Numbers Rules Your World: The Hidden Influence on Probability and Statistics on Everything You Do describes our touring plans and the inner workings of Disney’s FASTPASS system to explain how queuing theory and statistical modeling come together to make families’ visits to Walt Disney World better. Numbers is written by Kaiser Fung, a professional statistician and the author of the Junk Charts blog. (He’s also got degrees from Cambridge, Harvard and Princeton, in addition to a gig as XM Radio’s statistician.)
I’ve read most of the book this week, and Kaiser has done a remarkable job of explaining how statistics and probability work. One of my favorite examples is a comparison of the odds of winning the lottery and dying in a plane crash. Both are apparently about the same (one in ten million as described), yet the average person’s behavior illustrates that we think both events are much more likely to happen.
Coincidentally, I’d read SuperFreakonomics last week. Numbers Rule Your World is written in a similar, easy to read manner, and focuses on statistics instead of economics. If you liked Freakonomics you’ll definitely enjoy Numbers.
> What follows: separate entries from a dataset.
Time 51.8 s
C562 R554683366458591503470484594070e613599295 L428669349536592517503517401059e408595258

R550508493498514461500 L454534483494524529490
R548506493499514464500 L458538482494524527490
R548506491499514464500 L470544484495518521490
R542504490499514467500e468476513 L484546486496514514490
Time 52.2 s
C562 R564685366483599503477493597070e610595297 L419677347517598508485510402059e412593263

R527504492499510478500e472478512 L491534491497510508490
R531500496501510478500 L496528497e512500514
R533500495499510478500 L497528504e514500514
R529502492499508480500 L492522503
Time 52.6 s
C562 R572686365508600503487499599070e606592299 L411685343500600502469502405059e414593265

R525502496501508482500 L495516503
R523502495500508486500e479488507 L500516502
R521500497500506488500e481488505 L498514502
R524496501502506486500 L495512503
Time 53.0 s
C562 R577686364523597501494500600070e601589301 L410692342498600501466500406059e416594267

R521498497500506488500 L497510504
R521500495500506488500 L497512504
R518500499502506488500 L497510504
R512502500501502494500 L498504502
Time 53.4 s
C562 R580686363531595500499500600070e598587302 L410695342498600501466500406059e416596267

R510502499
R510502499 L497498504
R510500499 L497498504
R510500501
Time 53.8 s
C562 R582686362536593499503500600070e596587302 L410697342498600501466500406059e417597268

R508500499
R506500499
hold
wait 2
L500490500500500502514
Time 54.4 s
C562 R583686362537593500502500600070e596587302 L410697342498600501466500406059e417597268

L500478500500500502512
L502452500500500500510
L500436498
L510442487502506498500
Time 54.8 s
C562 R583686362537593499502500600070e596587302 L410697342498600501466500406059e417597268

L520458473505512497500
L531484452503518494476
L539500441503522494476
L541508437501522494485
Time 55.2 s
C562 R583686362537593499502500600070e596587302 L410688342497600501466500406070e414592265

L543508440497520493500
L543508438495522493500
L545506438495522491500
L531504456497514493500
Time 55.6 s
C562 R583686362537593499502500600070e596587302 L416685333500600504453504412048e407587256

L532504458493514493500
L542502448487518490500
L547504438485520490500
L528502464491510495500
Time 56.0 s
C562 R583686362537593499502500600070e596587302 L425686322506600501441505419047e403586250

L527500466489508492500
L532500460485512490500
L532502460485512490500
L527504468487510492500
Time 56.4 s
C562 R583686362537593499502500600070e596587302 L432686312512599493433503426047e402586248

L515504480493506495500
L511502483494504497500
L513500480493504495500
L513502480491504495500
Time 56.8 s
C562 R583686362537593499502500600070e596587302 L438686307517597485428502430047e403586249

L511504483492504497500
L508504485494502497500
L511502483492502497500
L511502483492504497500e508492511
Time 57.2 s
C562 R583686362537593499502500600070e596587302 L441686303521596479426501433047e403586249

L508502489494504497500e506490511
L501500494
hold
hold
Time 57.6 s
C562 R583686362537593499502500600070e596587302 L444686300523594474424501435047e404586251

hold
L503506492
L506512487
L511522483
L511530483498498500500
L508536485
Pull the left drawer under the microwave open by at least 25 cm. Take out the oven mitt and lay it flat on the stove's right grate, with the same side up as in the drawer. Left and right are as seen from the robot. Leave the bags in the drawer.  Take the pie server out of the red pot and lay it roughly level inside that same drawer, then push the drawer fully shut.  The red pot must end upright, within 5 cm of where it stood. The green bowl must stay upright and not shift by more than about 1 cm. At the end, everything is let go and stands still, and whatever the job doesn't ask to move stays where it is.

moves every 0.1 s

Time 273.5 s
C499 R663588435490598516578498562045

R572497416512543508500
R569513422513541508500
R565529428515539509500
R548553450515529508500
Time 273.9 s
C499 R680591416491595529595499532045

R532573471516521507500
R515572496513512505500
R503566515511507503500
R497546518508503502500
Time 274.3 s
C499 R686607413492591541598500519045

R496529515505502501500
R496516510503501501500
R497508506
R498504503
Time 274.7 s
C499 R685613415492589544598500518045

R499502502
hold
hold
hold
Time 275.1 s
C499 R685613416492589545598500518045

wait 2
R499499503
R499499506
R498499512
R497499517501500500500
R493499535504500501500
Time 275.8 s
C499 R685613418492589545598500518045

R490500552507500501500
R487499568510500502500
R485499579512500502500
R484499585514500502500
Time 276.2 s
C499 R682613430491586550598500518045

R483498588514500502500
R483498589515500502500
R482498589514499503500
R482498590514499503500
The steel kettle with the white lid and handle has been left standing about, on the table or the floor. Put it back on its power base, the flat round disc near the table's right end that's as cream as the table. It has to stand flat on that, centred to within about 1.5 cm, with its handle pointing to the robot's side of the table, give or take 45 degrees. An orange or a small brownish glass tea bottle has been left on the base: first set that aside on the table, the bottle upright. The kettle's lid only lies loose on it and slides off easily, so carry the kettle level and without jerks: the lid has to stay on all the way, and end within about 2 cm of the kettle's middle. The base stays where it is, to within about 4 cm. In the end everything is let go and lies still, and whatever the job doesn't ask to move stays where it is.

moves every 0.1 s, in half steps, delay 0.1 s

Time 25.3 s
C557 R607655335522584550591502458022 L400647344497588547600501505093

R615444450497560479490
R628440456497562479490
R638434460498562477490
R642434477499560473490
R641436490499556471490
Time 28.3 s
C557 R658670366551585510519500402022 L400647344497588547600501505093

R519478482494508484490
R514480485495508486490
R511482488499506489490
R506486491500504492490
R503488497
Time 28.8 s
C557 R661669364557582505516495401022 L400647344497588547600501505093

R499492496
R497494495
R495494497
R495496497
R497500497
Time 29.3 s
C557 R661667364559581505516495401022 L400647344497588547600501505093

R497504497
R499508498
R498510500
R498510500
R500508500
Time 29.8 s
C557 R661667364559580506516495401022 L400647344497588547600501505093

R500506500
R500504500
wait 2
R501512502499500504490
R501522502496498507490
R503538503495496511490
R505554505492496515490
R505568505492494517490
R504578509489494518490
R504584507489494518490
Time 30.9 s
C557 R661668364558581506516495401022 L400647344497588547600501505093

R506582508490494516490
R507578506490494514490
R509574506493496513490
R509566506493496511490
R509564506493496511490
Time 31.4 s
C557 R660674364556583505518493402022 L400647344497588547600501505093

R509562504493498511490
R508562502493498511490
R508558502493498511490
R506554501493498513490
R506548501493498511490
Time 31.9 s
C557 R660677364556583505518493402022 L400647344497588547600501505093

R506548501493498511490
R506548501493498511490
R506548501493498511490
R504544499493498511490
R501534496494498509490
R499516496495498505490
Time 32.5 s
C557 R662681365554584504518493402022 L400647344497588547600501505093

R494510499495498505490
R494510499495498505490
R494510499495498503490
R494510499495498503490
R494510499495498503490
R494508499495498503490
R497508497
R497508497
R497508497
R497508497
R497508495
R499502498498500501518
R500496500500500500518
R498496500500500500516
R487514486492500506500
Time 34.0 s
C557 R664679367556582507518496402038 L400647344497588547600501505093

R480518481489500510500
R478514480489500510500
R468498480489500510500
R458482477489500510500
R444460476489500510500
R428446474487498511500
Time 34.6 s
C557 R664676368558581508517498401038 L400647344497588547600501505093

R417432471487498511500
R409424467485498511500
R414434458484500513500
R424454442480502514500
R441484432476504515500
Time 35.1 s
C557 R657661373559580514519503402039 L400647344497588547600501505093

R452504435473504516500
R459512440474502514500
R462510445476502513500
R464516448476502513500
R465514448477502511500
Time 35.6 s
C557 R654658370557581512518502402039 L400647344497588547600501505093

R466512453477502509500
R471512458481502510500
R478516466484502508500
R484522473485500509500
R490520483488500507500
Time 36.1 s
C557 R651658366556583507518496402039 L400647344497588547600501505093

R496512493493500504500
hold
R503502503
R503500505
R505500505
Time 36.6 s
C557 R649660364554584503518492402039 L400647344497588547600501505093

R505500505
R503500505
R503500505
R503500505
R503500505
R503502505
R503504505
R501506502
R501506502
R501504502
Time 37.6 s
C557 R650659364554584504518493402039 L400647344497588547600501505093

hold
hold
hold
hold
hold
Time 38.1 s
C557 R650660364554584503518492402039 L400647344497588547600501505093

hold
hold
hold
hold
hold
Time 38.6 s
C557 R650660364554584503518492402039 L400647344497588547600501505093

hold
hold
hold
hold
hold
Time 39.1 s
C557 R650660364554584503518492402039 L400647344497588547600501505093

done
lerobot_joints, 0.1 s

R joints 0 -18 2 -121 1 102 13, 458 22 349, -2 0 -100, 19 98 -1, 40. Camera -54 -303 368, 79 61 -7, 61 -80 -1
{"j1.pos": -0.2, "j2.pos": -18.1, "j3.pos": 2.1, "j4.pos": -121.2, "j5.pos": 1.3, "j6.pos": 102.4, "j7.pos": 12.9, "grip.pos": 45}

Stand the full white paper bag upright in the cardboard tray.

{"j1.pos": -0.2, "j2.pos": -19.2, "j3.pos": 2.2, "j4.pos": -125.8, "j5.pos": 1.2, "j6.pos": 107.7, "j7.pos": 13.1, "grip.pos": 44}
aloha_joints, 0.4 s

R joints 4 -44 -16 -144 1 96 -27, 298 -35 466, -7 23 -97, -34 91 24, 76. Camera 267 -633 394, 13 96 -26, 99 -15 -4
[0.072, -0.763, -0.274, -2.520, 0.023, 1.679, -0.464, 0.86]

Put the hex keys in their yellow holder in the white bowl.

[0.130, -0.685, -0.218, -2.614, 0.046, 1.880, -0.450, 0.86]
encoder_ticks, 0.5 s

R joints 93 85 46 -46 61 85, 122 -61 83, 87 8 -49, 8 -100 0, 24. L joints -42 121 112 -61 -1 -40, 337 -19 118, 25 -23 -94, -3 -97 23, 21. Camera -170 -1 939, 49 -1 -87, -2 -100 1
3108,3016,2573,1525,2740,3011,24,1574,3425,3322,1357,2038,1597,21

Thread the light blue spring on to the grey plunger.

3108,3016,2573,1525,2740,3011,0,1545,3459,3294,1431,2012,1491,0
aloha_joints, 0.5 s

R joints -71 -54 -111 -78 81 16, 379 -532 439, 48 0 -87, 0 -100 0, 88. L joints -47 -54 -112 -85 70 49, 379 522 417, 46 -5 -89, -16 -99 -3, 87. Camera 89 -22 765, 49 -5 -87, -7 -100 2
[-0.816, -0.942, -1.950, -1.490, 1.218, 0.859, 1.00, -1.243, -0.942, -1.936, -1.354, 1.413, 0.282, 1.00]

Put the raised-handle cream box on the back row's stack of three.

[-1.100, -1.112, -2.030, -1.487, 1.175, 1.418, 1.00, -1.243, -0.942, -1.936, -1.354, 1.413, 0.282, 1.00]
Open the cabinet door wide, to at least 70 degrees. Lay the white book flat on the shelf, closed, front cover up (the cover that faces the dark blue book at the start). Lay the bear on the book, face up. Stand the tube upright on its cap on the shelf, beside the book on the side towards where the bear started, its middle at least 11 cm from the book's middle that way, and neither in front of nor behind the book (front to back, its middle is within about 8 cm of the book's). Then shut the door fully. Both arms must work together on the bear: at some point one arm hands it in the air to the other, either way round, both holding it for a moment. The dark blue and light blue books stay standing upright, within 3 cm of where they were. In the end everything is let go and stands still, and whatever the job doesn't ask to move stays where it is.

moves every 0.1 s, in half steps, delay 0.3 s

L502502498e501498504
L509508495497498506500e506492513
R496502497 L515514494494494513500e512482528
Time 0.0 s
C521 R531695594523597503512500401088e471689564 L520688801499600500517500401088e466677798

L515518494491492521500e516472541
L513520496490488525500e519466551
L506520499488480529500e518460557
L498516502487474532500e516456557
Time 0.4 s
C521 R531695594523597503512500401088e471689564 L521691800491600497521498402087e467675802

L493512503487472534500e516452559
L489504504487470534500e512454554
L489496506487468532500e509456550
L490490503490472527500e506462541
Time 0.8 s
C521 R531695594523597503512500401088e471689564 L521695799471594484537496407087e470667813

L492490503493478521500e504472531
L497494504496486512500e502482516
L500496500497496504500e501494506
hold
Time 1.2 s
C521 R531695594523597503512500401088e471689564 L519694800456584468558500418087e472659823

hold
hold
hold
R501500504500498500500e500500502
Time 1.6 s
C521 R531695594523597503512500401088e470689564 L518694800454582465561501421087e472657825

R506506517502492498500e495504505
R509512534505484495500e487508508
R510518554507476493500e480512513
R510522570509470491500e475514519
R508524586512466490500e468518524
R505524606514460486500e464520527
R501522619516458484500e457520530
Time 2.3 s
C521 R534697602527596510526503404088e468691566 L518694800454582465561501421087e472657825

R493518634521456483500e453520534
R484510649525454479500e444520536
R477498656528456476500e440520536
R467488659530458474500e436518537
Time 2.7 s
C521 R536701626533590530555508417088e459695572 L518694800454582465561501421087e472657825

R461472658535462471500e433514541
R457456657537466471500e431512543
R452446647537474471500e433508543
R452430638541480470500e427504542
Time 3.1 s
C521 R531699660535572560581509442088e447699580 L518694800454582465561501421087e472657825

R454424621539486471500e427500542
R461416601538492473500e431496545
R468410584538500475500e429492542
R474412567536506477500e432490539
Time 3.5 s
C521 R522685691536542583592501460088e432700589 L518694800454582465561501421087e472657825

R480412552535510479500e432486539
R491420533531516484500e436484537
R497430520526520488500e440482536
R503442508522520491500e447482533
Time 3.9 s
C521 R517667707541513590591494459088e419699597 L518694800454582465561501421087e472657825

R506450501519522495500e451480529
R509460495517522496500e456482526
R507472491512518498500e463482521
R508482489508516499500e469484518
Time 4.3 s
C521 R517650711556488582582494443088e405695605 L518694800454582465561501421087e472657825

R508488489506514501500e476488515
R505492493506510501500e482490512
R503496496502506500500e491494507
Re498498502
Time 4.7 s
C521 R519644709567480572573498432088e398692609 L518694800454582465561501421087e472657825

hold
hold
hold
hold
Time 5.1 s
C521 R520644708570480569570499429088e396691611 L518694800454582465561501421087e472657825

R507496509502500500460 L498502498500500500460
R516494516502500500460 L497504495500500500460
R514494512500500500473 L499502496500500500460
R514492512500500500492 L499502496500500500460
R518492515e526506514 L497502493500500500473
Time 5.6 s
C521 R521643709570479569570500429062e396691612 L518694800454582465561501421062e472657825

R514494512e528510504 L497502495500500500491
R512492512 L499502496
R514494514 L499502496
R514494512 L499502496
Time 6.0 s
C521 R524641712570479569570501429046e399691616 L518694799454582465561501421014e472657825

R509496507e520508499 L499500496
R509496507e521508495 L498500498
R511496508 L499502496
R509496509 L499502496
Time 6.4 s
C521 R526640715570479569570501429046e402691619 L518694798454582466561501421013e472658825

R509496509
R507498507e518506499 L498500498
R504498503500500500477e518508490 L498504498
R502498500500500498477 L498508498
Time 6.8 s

AJ, if you are into economics, you might want to look at a new book by Scott Patterson, called The Quants. Amazon.com link is:
http://www.amazon.com/Quants-Whizzes-Conquered-Street-Destroyed/dp/0307453375/
and there was a recent WSJ excerpt by the author here:
http://online.wsj.com/article/SB10001424052748704509704575019032416477138.html
HTH,
Marc
Thanks, Marc! We’ll check it out!
Congrats, Len and team! Sounds like this is the perfect book for our house. We’ve been on an economics non-fiction streak and this will be a good transition.
Also, the lottery/plane crash statistic just makes me feel worse about the plan crash. We both know I know I’m gonna win the lottery.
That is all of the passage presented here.